The Association of Advanced Life Underwriting last week joined several other insurance trade groups in voicing support for the “concept” of an optional federal charter.

Other life insurance industry supporters of an OFC include the American Council of Life Insurers.

At the same time, the National Association of Insurance and Financial Advisers remains neutral, saying it will work with both federal and state officials to improve regulation of the life insurance industry.

“NAIFA is committed to improving the state-based regulatory system and remains open to good-faith reform initiatives, state or federal, that will help agents better serve the public,” said John Davidson, NAIFA’s newly elected president, an insurance agent based in Thousand Oaks, Calif.

In a statement to members, the AALU said the advantage of the “concept” of OFC legislation is that it “could be helpful for producers and clients to have a federal regulator with expertise on life insurance issues who has the same kind of credibility with Congress and the administration that the Office of the Comptroller of the Currency has on banking issues.”

The “primary risk” of OFC legislation, the AALU said, is that “federal regulation of life insurance has not yet been tried and there could be significant harm if poor regulation results.”

The position paper added that, “AALU does not currently believe this is likely, but it is important that risk be mitigated by the specifics of the national regulatory structure that is created and by ongoing regulatory choice for life insurance producers and carriers.”

The AALU statement was prompted by the Sept. 28 introduction of H.R. 6225, the National Insurance Act of 2006, by Rep. Ed Royce, R-Calif.

At the same time, a new coalition of insurance companies, trade associations, and agents and brokers known as the Coalition Opposed to a Federal Insurance Regulator (COFIR) voiced opposition to the bill.

Greg Wren, a state legislator in Alabama and executive director of COFIR, said H. R. 6225 and the Senate version, S. 2509, would dismantle a 135-year old system in place and operational in all 50 states.

“While we acknowledge that insurance regulation should be streamlined, we believe establishing another federal office to do so is not the answer,” Wren said.

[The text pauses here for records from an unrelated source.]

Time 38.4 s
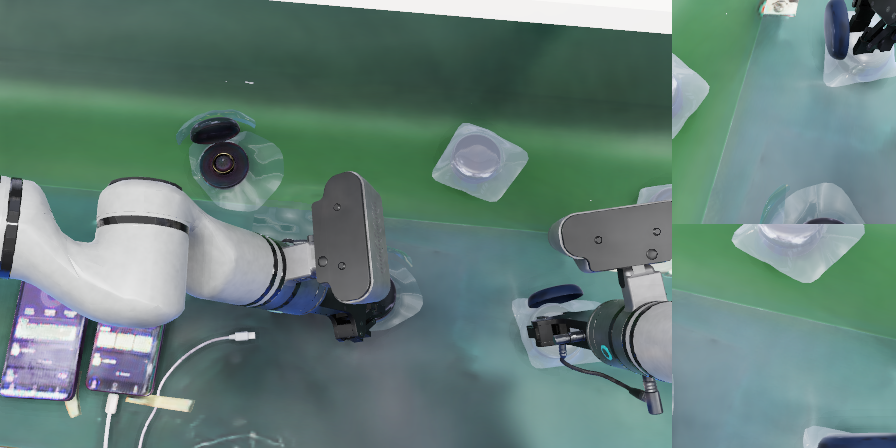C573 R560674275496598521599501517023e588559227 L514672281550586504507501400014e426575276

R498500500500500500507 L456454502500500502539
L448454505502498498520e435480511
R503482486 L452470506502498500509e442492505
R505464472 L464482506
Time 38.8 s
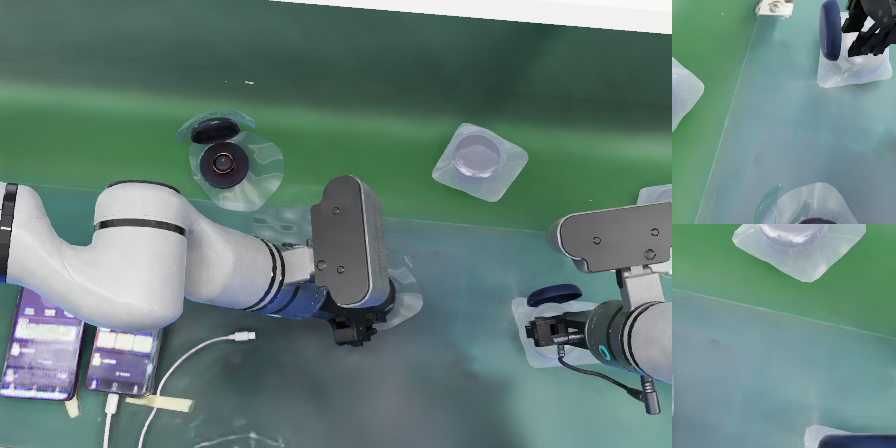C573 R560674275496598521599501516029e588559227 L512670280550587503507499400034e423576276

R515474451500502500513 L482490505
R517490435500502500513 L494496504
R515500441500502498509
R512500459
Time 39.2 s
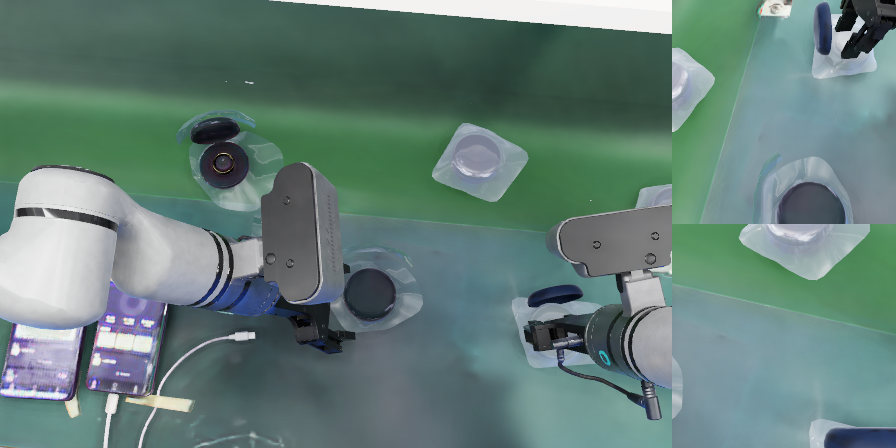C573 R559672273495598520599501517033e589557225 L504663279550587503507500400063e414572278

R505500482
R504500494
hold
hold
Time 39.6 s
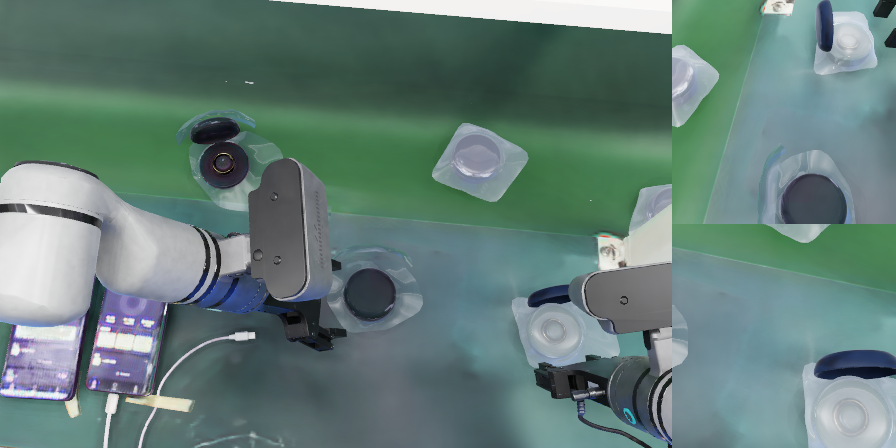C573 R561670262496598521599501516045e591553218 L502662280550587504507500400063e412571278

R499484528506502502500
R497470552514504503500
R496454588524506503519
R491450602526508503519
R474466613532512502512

Its members include the Independent Insurance Agents and Brokers of America, which also independently put out a statement voicing opposition to the Royce bill.

The House bill is a “companion” bill to similar legislation introduced in the Senate in April.

“The National Insurance Act would create a federal regulatory agency within the Treasury Department; however, it would leave the current state regulatory system in place,” he added.

“Taking power away from the states and centralizing it in Washington will only complicate issues for insurance companies, agents and brokers and, most important, consumers of insurance services,” Wren said.

Wren also said that COFIR favors reform of existing state insurance regulation “but believes empowering a federal regulator to oversee that reform is not a viable solution.”